Cox-2 inhibitors and other non-steroidal anti-inflammatory drugs (NSAIDS) — including aspirin and ibuprofen — all reduce inflammation and pain by blocking the function of the so-called cox enzymes, cox-1 and cox-2. Cox enzymes normally produce prostanoids– a family of chemicals, including prostaglandins and thromboxanes, with many important functions throughout the body.

Prostaglandins produced by both enzymes promote inflammation, pain, and fever, while others made by cox-1 protect the stomach from the damaging effects of acid. Two important prostanoids produced by the cox-1 and cox-2 enzymes, respectively, are thromboxane and prostacyclin.

Traditional NSAIDs relieve pain and inflammation by simultaneously blocking the function of both cox enzymes, Coffman explained. However, the effects of such drugs on cox-1 can leave the stomach unprotected, causing gastrointestinal bleeding. Drugs such as rofecoxib, celecoxib (Celebrex®) and valdecoxib (Bextra®) avoid the gastrointestinal side effects by acting only on cox-2.

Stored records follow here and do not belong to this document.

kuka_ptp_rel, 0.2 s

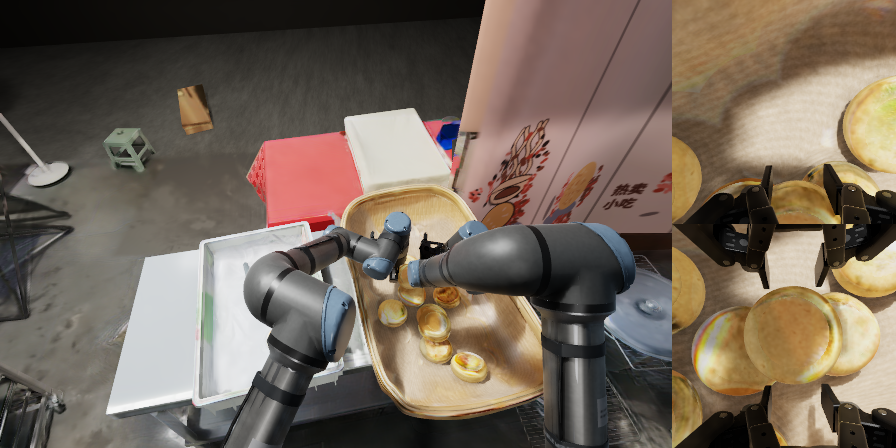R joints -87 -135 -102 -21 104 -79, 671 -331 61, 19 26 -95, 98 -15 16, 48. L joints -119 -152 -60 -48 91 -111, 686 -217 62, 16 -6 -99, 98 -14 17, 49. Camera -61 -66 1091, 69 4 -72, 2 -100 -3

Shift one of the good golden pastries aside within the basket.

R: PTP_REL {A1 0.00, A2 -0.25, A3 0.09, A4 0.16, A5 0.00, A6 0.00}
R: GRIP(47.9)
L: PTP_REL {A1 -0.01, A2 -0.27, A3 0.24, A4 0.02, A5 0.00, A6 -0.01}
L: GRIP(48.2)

A 2004 study, however, found an increased rate of heart attack and stroke in patients treated with the specific cox-2 inhibitor rofecoxib for more than 18 months. The study also found that patients taking the drug showed a more immediate rise in blood pressure. The findings led Merck, the manufacturer of Vioxx, to withdraw the drug from the market last year.

While earlier research has implicated the abnormal chemical profile in the vascular disease associated with cox-2 inhibitors, its role in the development of high blood pressure remained unclear, Coffman said. Hypertension is the most common cardiovascular complication associated with cox-2 inhibition, he added.

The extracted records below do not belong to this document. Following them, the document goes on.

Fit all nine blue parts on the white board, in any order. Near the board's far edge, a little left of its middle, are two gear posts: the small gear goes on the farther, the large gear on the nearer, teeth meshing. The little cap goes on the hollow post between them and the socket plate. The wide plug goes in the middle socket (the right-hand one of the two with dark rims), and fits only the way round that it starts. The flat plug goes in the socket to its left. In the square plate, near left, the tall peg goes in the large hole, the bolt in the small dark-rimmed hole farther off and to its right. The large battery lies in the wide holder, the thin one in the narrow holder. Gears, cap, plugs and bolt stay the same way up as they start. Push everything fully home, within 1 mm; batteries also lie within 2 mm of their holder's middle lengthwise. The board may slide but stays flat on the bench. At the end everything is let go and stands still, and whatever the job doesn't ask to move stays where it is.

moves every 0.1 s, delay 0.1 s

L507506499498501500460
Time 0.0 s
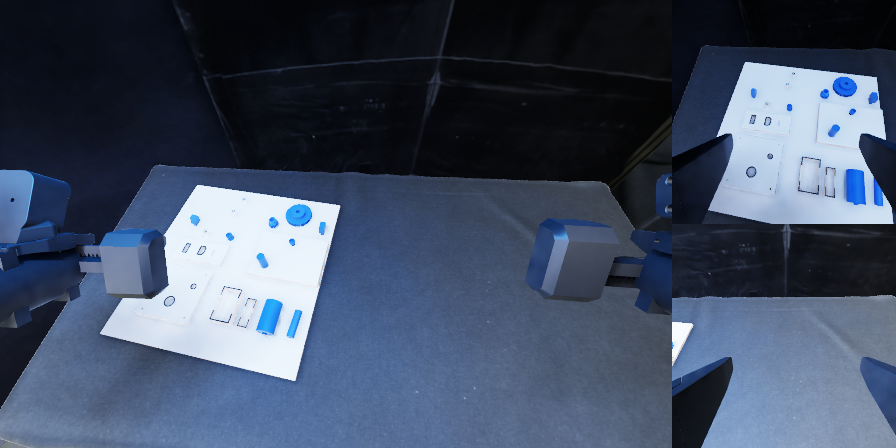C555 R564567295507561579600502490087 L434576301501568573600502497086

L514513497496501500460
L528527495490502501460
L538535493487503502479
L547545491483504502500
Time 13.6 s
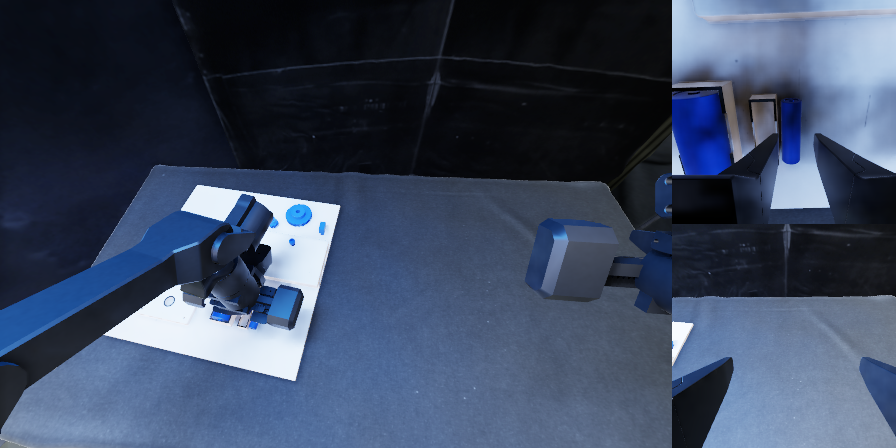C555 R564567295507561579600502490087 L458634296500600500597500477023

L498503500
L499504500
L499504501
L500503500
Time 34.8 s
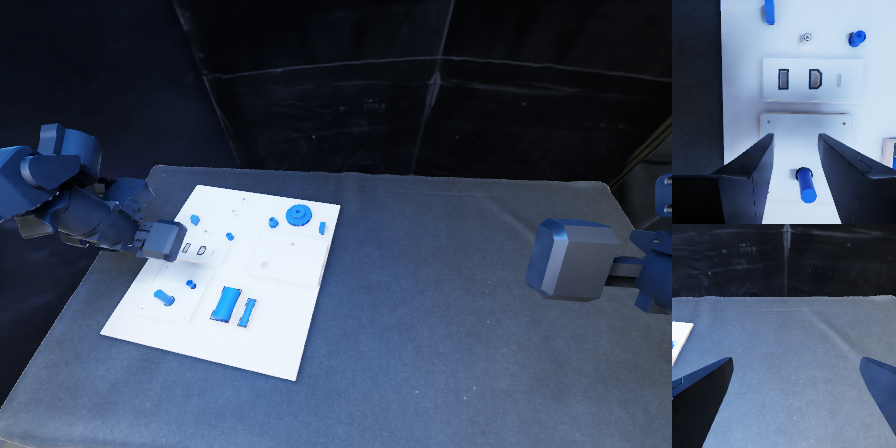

To examine the consequences of prostacyclin decline for blood pressure and cardiac damage, the team manipulated mice such that they completely lacked the receptors that normally respond to the vessel dilator. The mice belonged to a strain particularly vulnerable to developing increased blood pressure when fed a diet high in salt.

“Hypertension is the most common cardiovascular complication associated with cox-2 inhibition, yet not everybody who takes the drugs develops high blood pressure,” Coffman said. “The mice appear to have characteristics similar to the subset of patients who are prone to experience this side effect.”

In the absence of the prostacyclin receptor, mice exhibited elevated blood pressure, the team reported. The animals also suffered exaggerated cardiac fibrosis and heart enlargement. Fibrosis, or scarring of the heart, can lead to arrhythmias and organ failure as the heart loses its ability to pump blood to the body’s tissues.

Mice lacking both the prostacyclin and the thromboxane receptors continue to suffer from high blood pressure, but do not develop the other cardiac complications, they found. The results reveal the adverse cardiovascular consequences of thromboxane when left unconstrained by prostacyclin, the team reported. Furthermore, the findings point to the imbalance of blood vessel agents as the culprit behind the most serious cardiac complications in the animals.

The mice represent an extreme example of what might happen in patients taking cox-2 inhibitors, Coffman said. While prostacyclin activity can be substantially reduced in patients taking the painkillers, the animals lacked this important blood component altogether, he explained.

“Our data suggests that therapies that block unrestrained thromboxane actions – for example, low doses of aspirin — might protect against end-organ damage without affecting blood pressure in patients taking cox-2 inhibitors,” Coffman said. “However, the practical utility of such an approach would depend on whether such a therapy would retain the gastrointestinal protection afforded by cox-2 inhibitors alone.”

The researchers will next explore the effects of cox-2 inhibitors themselves in the salt-sensitive mice. Further study of the animals might also reveal the genetic factors that underlie the predisposition of particular individuals to develop high blood pressure and cardiac complications during therapy with cox-2 inhibitors.

Collaborators on the study include Helene Francois, Krairerk Athirakul, David Howell, Rajesh Dash, Lan Mao and Howard Rockman, of Duke; Hyung-Suk Kim and Beverly Koller of University of North Carolina, Chapel Hill; and Garret Fitzgerald of University of Pennsylvania.